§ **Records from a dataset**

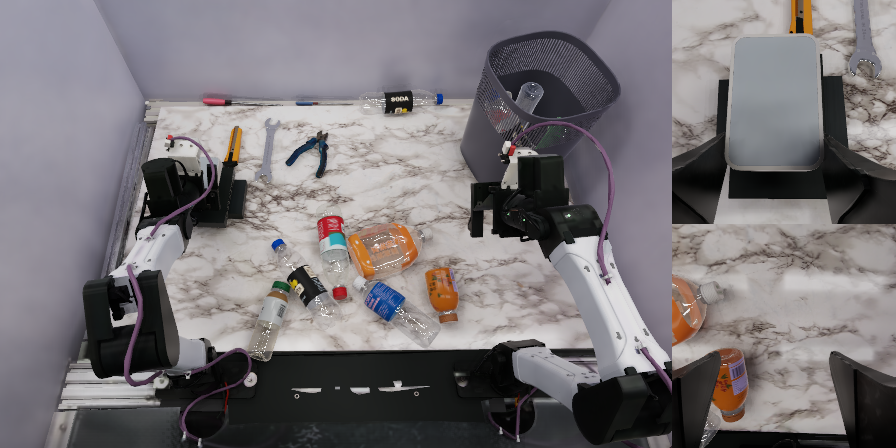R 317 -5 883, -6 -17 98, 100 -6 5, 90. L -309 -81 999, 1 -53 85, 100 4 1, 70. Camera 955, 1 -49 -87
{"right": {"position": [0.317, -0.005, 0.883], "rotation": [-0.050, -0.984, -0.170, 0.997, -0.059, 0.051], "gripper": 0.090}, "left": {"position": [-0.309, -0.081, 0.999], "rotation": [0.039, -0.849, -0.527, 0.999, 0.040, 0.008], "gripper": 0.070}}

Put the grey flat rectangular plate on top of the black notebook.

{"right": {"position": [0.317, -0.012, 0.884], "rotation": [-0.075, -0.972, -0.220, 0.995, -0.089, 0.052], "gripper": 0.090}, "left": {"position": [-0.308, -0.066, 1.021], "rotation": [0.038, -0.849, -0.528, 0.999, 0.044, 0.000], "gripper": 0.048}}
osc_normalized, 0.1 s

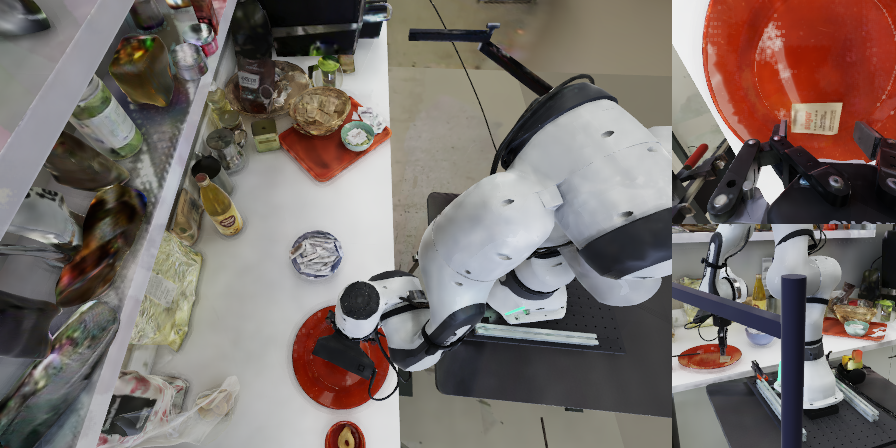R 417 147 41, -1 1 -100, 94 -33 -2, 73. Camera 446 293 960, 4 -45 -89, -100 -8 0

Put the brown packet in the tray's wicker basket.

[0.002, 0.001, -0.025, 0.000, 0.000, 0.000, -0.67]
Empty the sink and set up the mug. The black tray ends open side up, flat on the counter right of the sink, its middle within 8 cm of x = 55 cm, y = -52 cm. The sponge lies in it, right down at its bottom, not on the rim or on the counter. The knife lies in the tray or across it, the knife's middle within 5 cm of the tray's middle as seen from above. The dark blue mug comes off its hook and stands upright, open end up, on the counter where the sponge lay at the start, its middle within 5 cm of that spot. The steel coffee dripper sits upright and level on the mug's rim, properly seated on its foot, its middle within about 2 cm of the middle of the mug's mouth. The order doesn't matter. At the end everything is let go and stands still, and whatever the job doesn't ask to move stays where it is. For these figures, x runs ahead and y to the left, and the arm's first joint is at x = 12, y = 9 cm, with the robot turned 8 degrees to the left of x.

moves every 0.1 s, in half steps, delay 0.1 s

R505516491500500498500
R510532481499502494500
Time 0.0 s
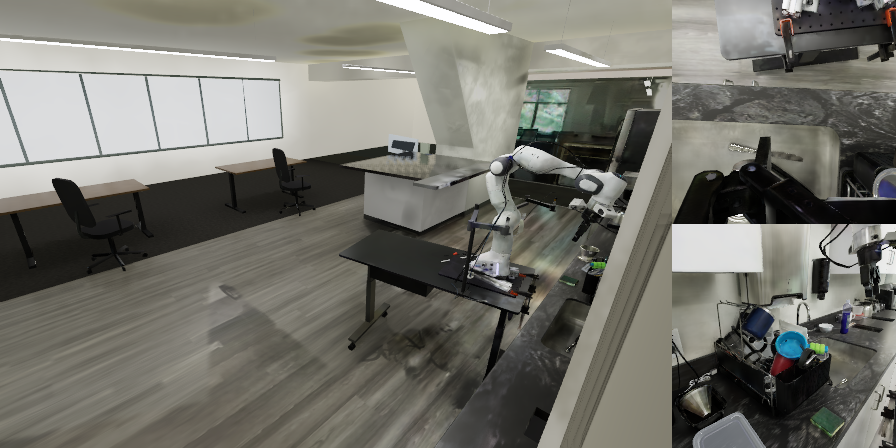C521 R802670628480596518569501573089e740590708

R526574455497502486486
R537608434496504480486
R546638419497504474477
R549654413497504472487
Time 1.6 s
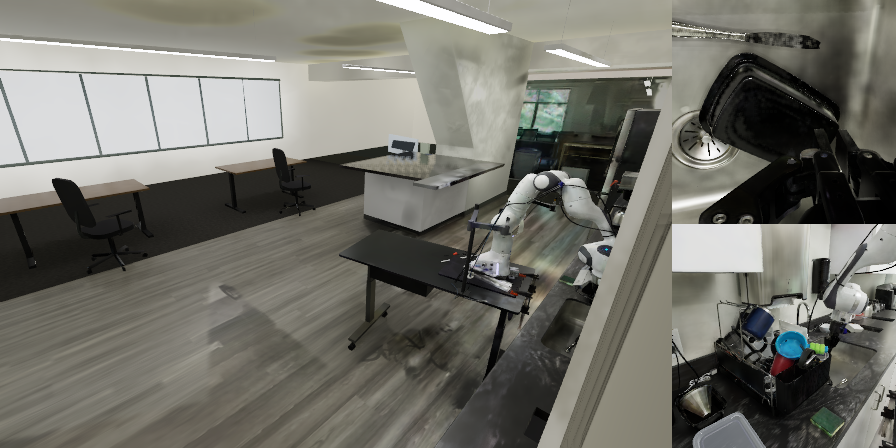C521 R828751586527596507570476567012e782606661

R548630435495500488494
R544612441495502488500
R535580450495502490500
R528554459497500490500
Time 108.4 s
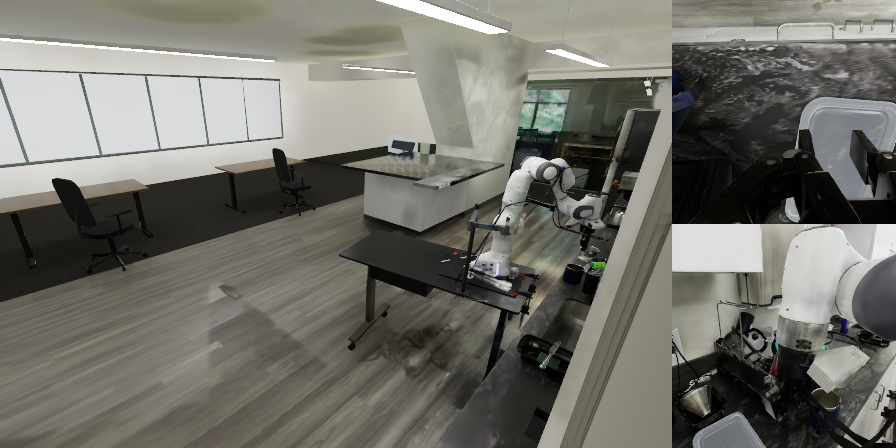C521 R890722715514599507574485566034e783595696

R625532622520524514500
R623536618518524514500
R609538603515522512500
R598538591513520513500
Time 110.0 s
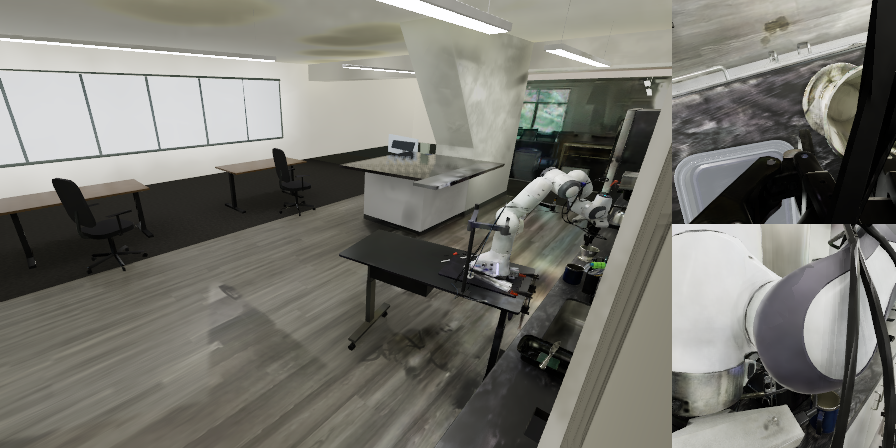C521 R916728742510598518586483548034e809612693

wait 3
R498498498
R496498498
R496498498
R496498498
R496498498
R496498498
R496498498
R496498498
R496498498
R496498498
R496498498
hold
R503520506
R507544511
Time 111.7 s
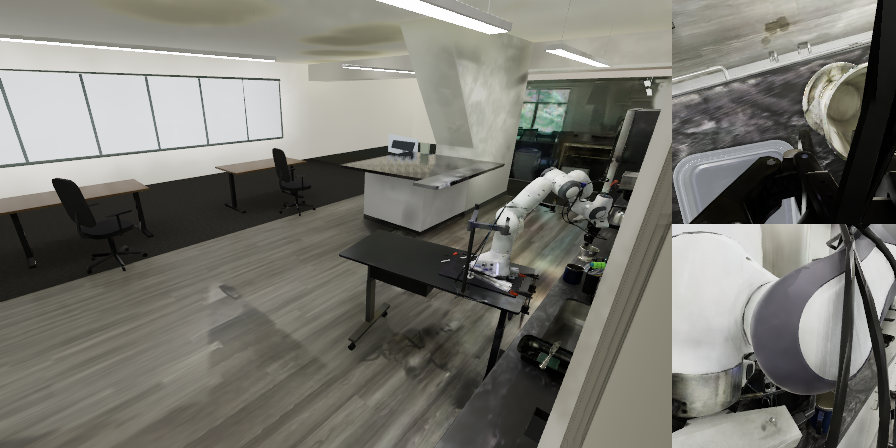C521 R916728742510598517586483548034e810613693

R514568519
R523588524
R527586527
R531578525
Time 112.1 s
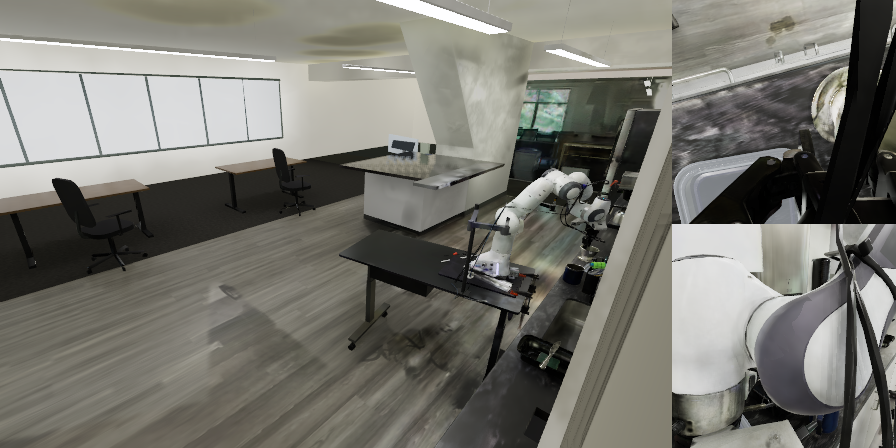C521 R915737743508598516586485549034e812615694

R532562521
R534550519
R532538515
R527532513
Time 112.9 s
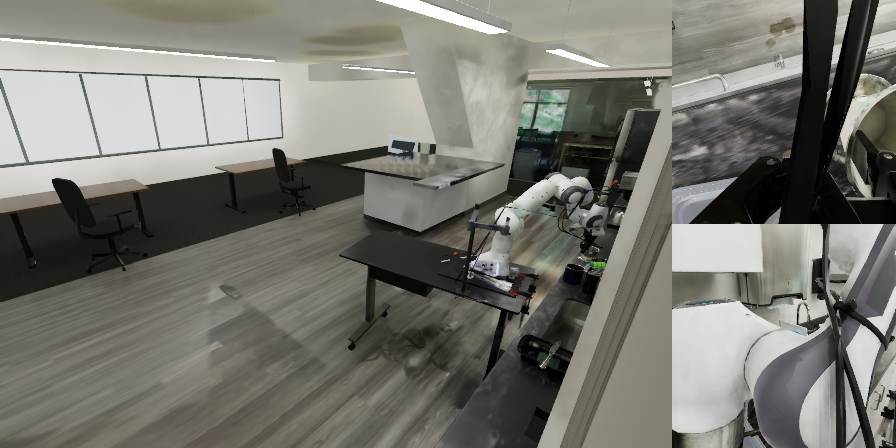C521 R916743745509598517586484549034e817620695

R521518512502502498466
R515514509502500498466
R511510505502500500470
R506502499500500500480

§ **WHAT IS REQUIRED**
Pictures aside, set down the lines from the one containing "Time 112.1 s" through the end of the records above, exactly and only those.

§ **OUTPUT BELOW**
Time 112.1 s
C521 R915737743508598516586485549034e812615694

R532562521
R534550519
R532538515
R527532513
Time 112.9 s
C521 R916743745509598517586484549034e817620695

R521518512502502498466
R515514509502500498466
R511510505502500500470
R506502499500500500480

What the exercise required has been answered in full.